Phlomic acid is composed of 20 carbon atoms, with two consecutive double bonds (allene) in the position 7=8=9. The acid has the structural formula CH_{3}-(CH_{2})_{10}-CH=C=CH-(CH_{2})_{5}-COOH. This is one of the rare allenic fatty acids found in nature, probably biosynthesized by elongation of laballenic acid.

==Natural occurrence==
Phlomisic acid is found in some plant species of the Lamiaceae family. For example, it is present at 2.9% in the seed oil of Phlomoides tuberosa. Other species of the genera Phlomis, such as deadnettle, hedgenettle, and Leonurus also contain the compound. Out many species of the genus Leucas examined, 11 species contained small amounts of phlomisic acid. Only in two species was the content above 1%, and the highest measured content was 1.86%.

==Synthesis==
Starting from hex-5-yn-1-ol, phlomic acid can be synthesized by a copper(II) bromide-catalyzed reaction with (S)-dimethylprolinol as a chiral auxiliary.

==Discovery==
The common name of the acid comes from the genus Phlomis.

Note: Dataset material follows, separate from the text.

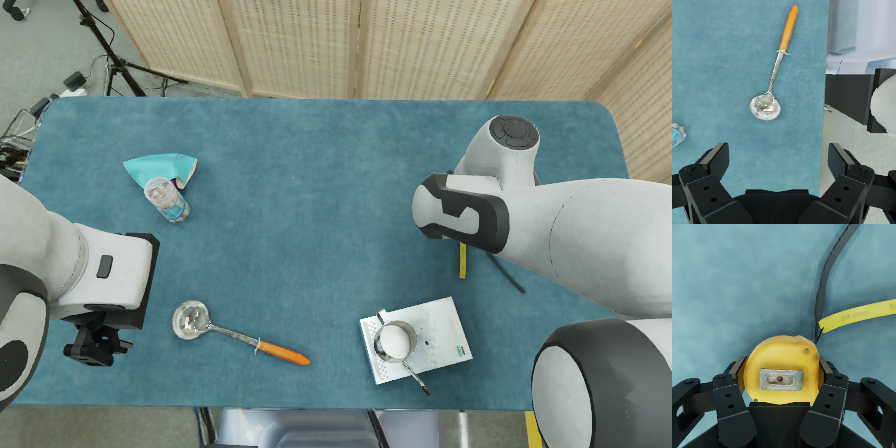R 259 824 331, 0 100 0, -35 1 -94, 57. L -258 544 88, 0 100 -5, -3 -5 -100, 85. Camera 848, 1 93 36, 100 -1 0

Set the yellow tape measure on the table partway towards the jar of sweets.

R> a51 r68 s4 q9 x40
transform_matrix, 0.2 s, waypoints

Phlomic acid was initially isolated in 1997 by K. Aitzetmüller, N. and K. Tsevegsüren Vosmann in the seed oil of various Lamiaceae. Further analysis have found that phlomic acid almost always occurs in association with laballenic acid and gadoleic acid.

==Uses==
Plant derivatives with high content of allenic fatty acids have shown cytotoxic, anti-inflammatory, and antiviral activity.